Le chef de la junte, colonel Mamadi Doumbouya est annoncé à l’Assemblée générale de l’ONU. Est-ce véritablement une prouesse diplomatique du Cnrd ?
C’est vous qui pensez qu’on est en transition. Une transition c’est partir d’un point pour arriver à un autre. Mais là, le pouvoir est déjà confisqué, on n’est pas en transition, il n’y a pas de délai, pas de date, il n’y rien. Ils ont leur agenda et il faut la propagande pour arriver à se faire accepter à l’extérieur. Le Guinéen se croit indépendant et il passe le temps à chercher a s’afficher avec des étrangers pour se faire donner une légitimité. C’est lamentable. Il n’y a pas que le CNRD qui le fait, tous les dirigeants politiques le font. Ils se sentent quelqu’un que lorsqu’ils ont été adoubés par l’étranger.

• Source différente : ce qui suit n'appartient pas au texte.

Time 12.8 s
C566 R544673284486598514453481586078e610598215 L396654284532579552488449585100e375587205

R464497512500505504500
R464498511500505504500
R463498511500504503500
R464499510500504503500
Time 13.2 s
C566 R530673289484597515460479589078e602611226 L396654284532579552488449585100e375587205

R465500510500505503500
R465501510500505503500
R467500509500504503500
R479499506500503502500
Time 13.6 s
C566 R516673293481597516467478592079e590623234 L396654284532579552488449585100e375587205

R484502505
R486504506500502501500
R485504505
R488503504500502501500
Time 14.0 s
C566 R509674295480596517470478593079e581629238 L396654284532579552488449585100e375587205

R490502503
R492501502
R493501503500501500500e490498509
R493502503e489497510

Bientôt l’ouverture des classes. Quel diagnostic faites-vous du système éducatif guinéen?
Nous vivons une catastrophe monumentale. En Guinée, l’éducation est totalement dynamitée, elle n’existe plus. Je vous ai donné l’exemple de tous ces instituteurs qui ont acheté leur admission aux ENI alors que certains n’avaient même pas le brevet ! Dans la logique de prouver à tout prix que tout est réglé, on veut nous faire croire que l’éducation est totalement redressée ; ce n’est pas vrai. Il faut une action de très longue haleine pour arriver à sortir de ce désastre monumental. Le problème fondamental également est que l’éducation ne fabrique que des chômeurs et des inadaptés sociaux. Il faut rétablir l’orientation forcée à partir de la 7e année vers l’enseignement technique. Les communautés doivent aussi se mobiliser, le gouvernement ne peut pas tout faire, car la tâche est immense. Le ministre Guillaume Hawing fait quand même des choses utiles et intéressantes. Mais la pression politique, on la sent. L’obligation de montrer rapidement des résultats alors que ce n’est pas possible pèse sur le sauvetage de l’éducation. Je vous rappelle ce que disait notre cher maître, le héros Koumandjan Kéita : « l’éducation c’est comme une graine que vous mettez à terre et qui ne germera qu’au bout de 25 ans. Lorsque vous êtes sur le mauvais chemin, vous devez attendre 25 ans avant de le savoir. » Il faut que toute la communauté guinéenne sache que nous vivons une énorme catastrophe.